Type 1 collagen protein is the most abundant skin structural protein (12). Thus, we sought to determine whether type 1 procollagen was particularly depleted in subjects with DFU and could serve as a potential biomarker of subjects most at risk. The reduction of type 1 procollagen was statistically significant in the DC subjects and was significantly greater in DFU than DC subjects. This finding raises the possibility that subjects with DPN may be predisposed to the development of DFU in part because of specific impairment of skin quality. Analysis of skin structure in high-risk subjects with DPN therefore may offer the opportunity to identify subjects at the highest risk. Nevertheless, since our study was of cross-sectional design, prospective studies will be required to assess whether the presence of skin structure deficits can predict the development of foot complications.

The mechanism whereby type 1 procollagen becomes depleted in subjects with DFU is unknown.
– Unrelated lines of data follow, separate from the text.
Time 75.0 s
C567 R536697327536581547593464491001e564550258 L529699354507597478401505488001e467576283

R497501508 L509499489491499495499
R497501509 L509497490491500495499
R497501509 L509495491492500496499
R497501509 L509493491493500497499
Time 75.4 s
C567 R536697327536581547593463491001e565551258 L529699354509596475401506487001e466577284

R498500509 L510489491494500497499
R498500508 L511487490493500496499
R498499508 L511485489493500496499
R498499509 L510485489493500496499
Collagen synthesis is regulated at a transcriptional and posttranslational level (18). Increased reactive oxygen species has been reported to increase gene expression and the activity of MMP-1, reduce the expression of pro-α1(I) collagen and pro-α1(III) collagen (18), and decrease collagen production (19) in human dermal fibroblasts. Therefore, increased oxidative stress, which is known to complicate both DPN (20) and DFU (21), could play an important role in this finding.
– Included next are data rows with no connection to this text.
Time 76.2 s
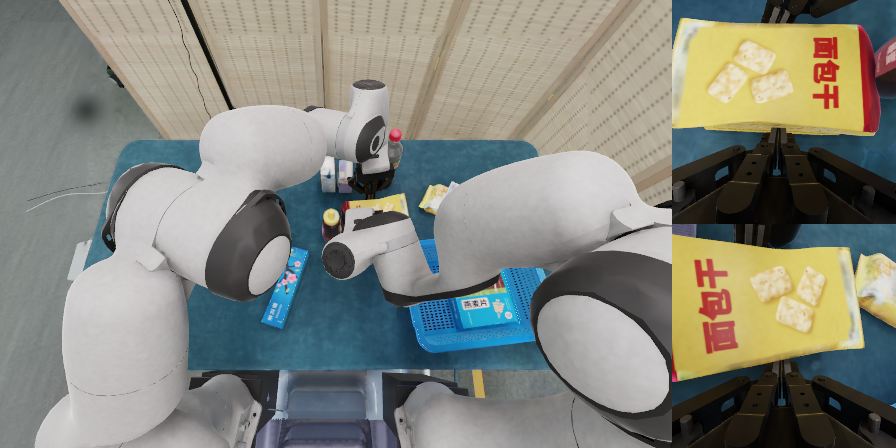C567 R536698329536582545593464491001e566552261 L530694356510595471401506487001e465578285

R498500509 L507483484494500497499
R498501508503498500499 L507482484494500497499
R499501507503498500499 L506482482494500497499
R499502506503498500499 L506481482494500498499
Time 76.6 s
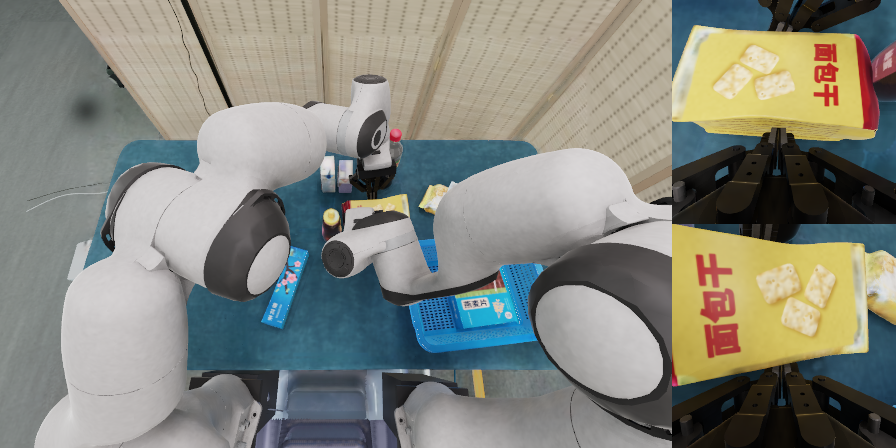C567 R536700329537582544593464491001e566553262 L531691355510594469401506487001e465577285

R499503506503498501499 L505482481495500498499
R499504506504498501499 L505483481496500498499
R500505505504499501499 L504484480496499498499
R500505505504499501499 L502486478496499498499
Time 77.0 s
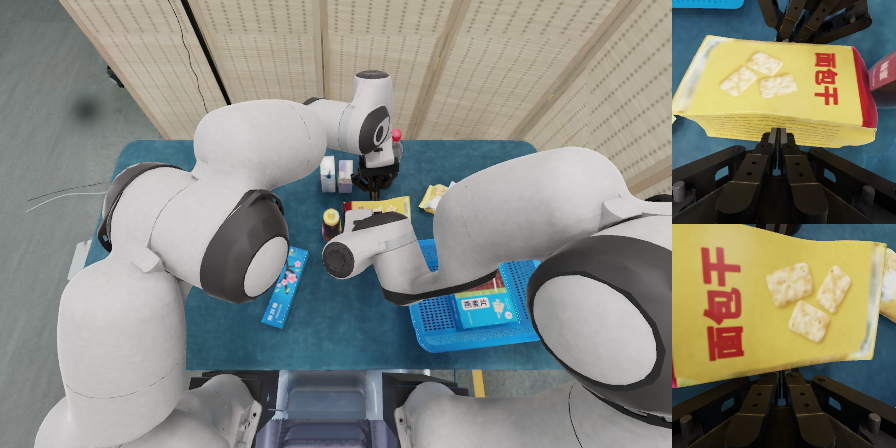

We sought to obtain evidence for a downstream consequence of increased oxidative/nitrosative stress on skin structure and function by measuring the activation of PARP (6). An increase of skin PARP activity has previously been demonstrated in patients with uncomplicated diabetes and associated with impaired skin microvascular reactivity (6). In the upper leg, PARP activity was elevated in subjects with DFU. However, in the lower leg, the increase in PARP activity in the DFU group was greater in the group that had CNA and DFU. The increase of PARP in CNA is consistent with a recent report that the receptor for advanced glycosylation end products defense mechanisms are impaired in patients with CNA (22), a finding that may be etiologically important in the pathogenesis of skin microvascular blood flow deficits (14) as well as bony fractures (22,23) and implies that multiple downstream targets of oxidative stress are activated in these subjects.
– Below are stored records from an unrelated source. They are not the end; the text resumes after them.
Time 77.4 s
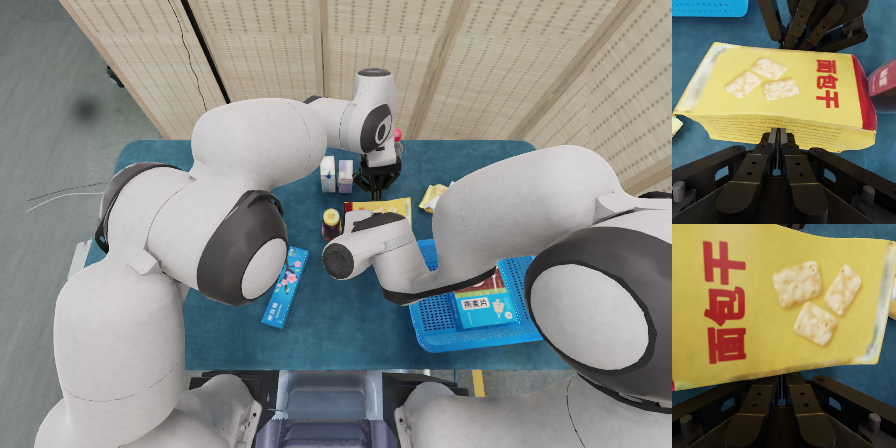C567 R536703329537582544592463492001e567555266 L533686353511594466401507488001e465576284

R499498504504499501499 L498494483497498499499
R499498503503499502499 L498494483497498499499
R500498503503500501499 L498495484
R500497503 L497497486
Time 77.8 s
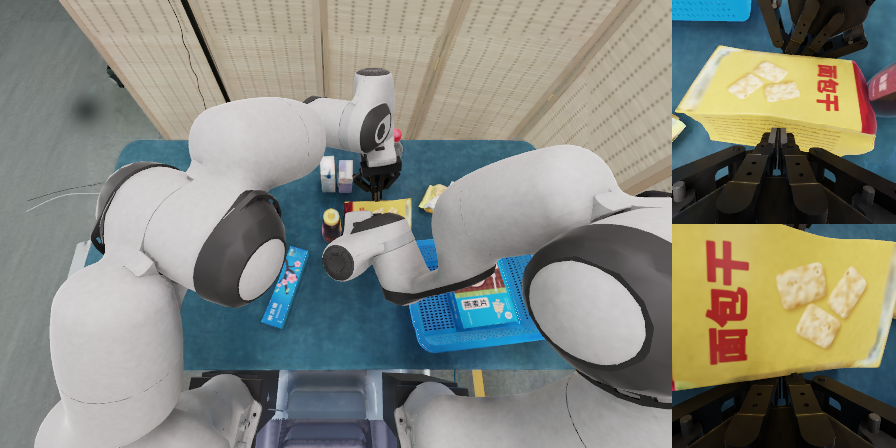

A limitation to our study was the younger age of our NDC group as well as the relatively small sample sizes. We have adjusted our data to account for this age difference; however, such adjustment assumes a linear relationship between age and the parameters tested, which may not always be the case. Nonetheless, such a linear relationship does exist in our cohort, and previous reports indicate a linear reduction in skin thickness and elasticity with age (24,25). Moreover, the subjects with DPN alone and those with foot complications were of similar age and, thus, this factor could not account for the differences observed. For safety reasons, skin biopsies were taken from the leg rather than the plantar surface of the foot, which is a frequent site of neuropathic ulceration and, therefore, it is unclear whether our results extend to this location. Nevertheless, our data comparing the upper and lower leg demonstrate that although the quality of skin is decreased in the distal limb in all subjects, the differences between subject groups are maintained and for some end points (e.g., type 1 procollagen) augmented. Indeed, preliminary studies of plantar skin taken from amputation specimens from DFU patients indicate that skin structure is similarly impaired and procollagen abundance equally reduced at this location.

In conclusion, increased PARP, reduced type 1 procollagen, and impaired skin structure are associated with the development of foot complications in diabetes and may constitute novel biomarkers to identify patients at maximal risk. Therapies aimed at improving skin quality also warrant consideration as an approach to reduce DFU.